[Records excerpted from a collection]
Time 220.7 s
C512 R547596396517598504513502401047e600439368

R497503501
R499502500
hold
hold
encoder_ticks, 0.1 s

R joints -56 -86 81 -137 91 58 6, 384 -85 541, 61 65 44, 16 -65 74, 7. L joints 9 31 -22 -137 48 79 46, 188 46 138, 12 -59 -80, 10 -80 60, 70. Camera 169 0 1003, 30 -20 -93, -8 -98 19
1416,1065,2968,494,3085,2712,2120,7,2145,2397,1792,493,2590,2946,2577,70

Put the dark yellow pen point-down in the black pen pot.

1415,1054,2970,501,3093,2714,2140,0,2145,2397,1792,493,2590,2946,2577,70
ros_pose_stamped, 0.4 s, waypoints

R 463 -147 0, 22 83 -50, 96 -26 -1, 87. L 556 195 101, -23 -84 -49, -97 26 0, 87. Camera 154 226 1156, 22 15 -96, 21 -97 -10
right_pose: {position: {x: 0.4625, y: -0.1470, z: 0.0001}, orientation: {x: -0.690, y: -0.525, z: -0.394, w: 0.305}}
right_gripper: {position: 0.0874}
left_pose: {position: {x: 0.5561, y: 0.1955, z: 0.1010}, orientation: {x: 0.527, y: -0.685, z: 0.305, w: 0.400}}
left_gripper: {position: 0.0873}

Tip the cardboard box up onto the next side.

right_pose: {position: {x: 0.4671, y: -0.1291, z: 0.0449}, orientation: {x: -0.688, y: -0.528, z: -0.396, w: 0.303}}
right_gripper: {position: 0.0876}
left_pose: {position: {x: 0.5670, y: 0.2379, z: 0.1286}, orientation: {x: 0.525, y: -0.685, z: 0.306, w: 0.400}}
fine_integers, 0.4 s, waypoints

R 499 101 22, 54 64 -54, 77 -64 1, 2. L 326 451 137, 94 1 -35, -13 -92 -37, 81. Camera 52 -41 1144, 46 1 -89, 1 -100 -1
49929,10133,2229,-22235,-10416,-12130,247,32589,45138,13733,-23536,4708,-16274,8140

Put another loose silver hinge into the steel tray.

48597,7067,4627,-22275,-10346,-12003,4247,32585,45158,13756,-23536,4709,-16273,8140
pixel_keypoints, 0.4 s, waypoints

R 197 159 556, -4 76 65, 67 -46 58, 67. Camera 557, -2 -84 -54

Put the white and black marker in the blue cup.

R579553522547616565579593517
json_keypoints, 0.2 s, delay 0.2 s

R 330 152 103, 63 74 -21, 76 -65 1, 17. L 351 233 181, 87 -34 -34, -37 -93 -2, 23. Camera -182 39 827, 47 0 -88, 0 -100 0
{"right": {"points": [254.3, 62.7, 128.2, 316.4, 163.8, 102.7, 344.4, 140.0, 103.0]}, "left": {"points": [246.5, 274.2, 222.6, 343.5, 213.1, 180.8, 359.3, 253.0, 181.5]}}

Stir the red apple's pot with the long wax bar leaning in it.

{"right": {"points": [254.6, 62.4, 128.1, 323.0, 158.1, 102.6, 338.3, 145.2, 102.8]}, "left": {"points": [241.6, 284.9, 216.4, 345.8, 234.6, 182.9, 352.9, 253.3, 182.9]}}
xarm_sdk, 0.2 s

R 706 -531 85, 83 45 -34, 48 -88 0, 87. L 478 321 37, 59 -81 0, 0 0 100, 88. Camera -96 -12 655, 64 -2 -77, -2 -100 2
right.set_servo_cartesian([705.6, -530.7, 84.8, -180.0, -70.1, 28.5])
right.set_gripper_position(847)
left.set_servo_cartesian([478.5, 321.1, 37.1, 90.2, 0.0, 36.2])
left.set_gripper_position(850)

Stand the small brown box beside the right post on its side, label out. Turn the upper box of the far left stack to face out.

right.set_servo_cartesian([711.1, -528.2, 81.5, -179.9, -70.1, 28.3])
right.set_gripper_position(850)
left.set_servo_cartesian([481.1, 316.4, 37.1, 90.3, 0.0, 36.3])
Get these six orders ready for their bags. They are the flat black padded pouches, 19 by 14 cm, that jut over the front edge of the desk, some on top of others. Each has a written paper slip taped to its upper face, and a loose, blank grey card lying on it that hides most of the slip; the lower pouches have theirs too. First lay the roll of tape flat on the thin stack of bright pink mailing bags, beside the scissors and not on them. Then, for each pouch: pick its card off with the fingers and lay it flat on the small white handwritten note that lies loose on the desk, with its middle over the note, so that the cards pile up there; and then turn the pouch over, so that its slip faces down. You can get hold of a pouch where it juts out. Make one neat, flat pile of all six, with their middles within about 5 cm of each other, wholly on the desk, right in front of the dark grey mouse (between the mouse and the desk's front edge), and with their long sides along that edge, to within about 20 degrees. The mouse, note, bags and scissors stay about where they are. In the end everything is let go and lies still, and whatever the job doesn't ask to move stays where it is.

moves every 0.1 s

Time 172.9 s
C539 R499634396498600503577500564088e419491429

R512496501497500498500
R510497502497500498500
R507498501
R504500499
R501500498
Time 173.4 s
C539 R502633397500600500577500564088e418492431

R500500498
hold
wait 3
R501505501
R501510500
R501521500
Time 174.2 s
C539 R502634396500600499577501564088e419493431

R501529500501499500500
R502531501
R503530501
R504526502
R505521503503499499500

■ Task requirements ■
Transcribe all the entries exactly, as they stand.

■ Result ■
Time 220.7 s
C512 R547596396517598504513502401047e600439368

R497503501
R499502500
hold
hold
encoder_ticks, 0.1 s

R joints -56 -86 81 -137 91 58 6, 384 -85 541, 61 65 44, 16 -65 74, 7. L joints 9 31 -22 -137 48 79 46, 188 46 138, 12 -59 -80, 10 -80 60, 70. Camera 169 0 1003, 30 -20 -93, -8 -98 19
1416,1065,2968,494,3085,2712,2120,7,2145,2397,1792,493,2590,2946,2577,70

Put the dark yellow pen point-down in the black pen pot.

1415,1054,2970,501,3093,2714,2140,0,2145,2397,1792,493,2590,2946,2577,70
ros_pose_stamped, 0.4 s, waypoints

R 463 -147 0, 22 83 -50, 96 -26 -1, 87. L 556 195 101, -23 -84 -49, -97 26 0, 87. Camera 154 226 1156, 22 15 -96, 21 -97 -10
right_pose: {position: {x: 0.4625, y: -0.1470, z: 0.0001}, orientation: {x: -0.690, y: -0.525, z: -0.394, w: 0.305}}
right_gripper: {position: 0.0874}
left_pose: {position: {x: 0.5561, y: 0.1955, z: 0.1010}, orientation: {x: 0.527, y: -0.685, z: 0.305, w: 0.400}}
left_gripper: {position: 0.0873}

Tip the cardboard box up onto the next side.

right_pose: {position: {x: 0.4671, y: -0.1291, z: 0.0449}, orientation: {x: -0.688, y: -0.528, z: -0.396, w: 0.303}}
right_gripper: {position: 0.0876}
left_pose: {position: {x: 0.5670, y: 0.2379, z: 0.1286}, orientation: {x: 0.525, y: -0.685, z: 0.306, w: 0.400}}
fine_integers, 0.4 s, waypoints

R 499 101 22, 54 64 -54, 77 -64 1, 2. L 326 451 137, 94 1 -35, -13 -92 -37, 81. Camera 52 -41 1144, 46 1 -89, 1 -100 -1
49929,10133,2229,-22235,-10416,-12130,247,32589,45138,13733,-23536,4708,-16274,8140

Put another loose silver hinge into the steel tray.

48597,7067,4627,-22275,-10346,-12003,4247,32585,45158,13756,-23536,4709,-16273,8140
pixel_keypoints, 0.4 s, waypoints

R 197 159 556, -4 76 65, 67 -46 58, 67. Camera 557, -2 -84 -54

Put the white and black marker in the blue cup.

R579553522547616565579593517
json_keypoints, 0.2 s, delay 0.2 s

R 330 152 103, 63 74 -21, 76 -65 1, 17. L 351 233 181, 87 -34 -34, -37 -93 -2, 23. Camera -182 39 827, 47 0 -88, 0 -100 0
{"right": {"points": [254.3, 62.7, 128.2, 316.4, 163.8, 102.7, 344.4, 140.0, 103.0]}, "left": {"points": [246.5, 274.2, 222.6, 343.5, 213.1, 180.8, 359.3, 253.0, 181.5]}}

Stir the red apple's pot with the long wax bar leaning in it.

{"right": {"points": [254.6, 62.4, 128.1, 323.0, 158.1, 102.6, 338.3, 145.2, 102.8]}, "left": {"points": [241.6, 284.9, 216.4, 345.8, 234.6, 182.9, 352.9, 253.3, 182.9]}}
xarm_sdk, 0.2 s

R 706 -531 85, 83 45 -34, 48 -88 0, 87. L 478 321 37, 59 -81 0, 0 0 100, 88. Camera -96 -12 655, 64 -2 -77, -2 -100 2
right.set_servo_cartesian([705.6, -530.7, 84.8, -180.0, -70.1, 28.5])
right.set_gripper_position(847)
left.set_servo_cartesian([478.5, 321.1, 37.1, 90.2, 0.0, 36.2])
left.set_gripper_position(850)

Stand the small brown box beside the right post on its side, label out. Turn the upper box of the far left stack to face out.

right.set_servo_cartesian([711.1, -528.2, 81.5, -179.9, -70.1, 28.3])
right.set_gripper_position(850)
left.set_servo_cartesian([481.1, 316.4, 37.1, 90.3, 0.0, 36.3])
Get these six orders ready for their bags. They are the flat black padded pouches, 19 by 14 cm, that jut over the front edge of the desk, some on top of others. Each has a written paper slip taped to its upper face, and a loose, blank grey card lying on it that hides most of the slip; the lower pouches have theirs too. First lay the roll of tape flat on the thin stack of bright pink mailing bags, beside the scissors and not on them. Then, for each pouch: pick its card off with the fingers and lay it flat on the small white handwritten note that lies loose on the desk, with its middle over the note, so that the cards pile up there; and then turn the pouch over, so that its slip faces down. You can get hold of a pouch where it juts out. Make one neat, flat pile of all six, with their middles within about 5 cm of each other, wholly on the desk, right in front of the dark grey mouse (between the mouse and the desk's front edge), and with their long sides along that edge, to within about 20 degrees. The mouse, note, bags and scissors stay about where they are. In the end everything is let go and lies still, and whatever the job doesn't ask to move stays where it is.

moves every 0.1 s

Time 172.9 s
C539 R499634396498600503577500564088e419491429

R512496501497500498500
R510497502497500498500
R507498501
R504500499
R501500498
Time 173.4 s
C539 R502633397500600500577500564088e418492431

R500500498
hold
wait 3
R501505501
R501510500
R501521500
Time 174.2 s
C539 R502634396500600499577501564088e419493431

R501529500501499500500
R502531501
R503530501
R504526502
R505521503503499499500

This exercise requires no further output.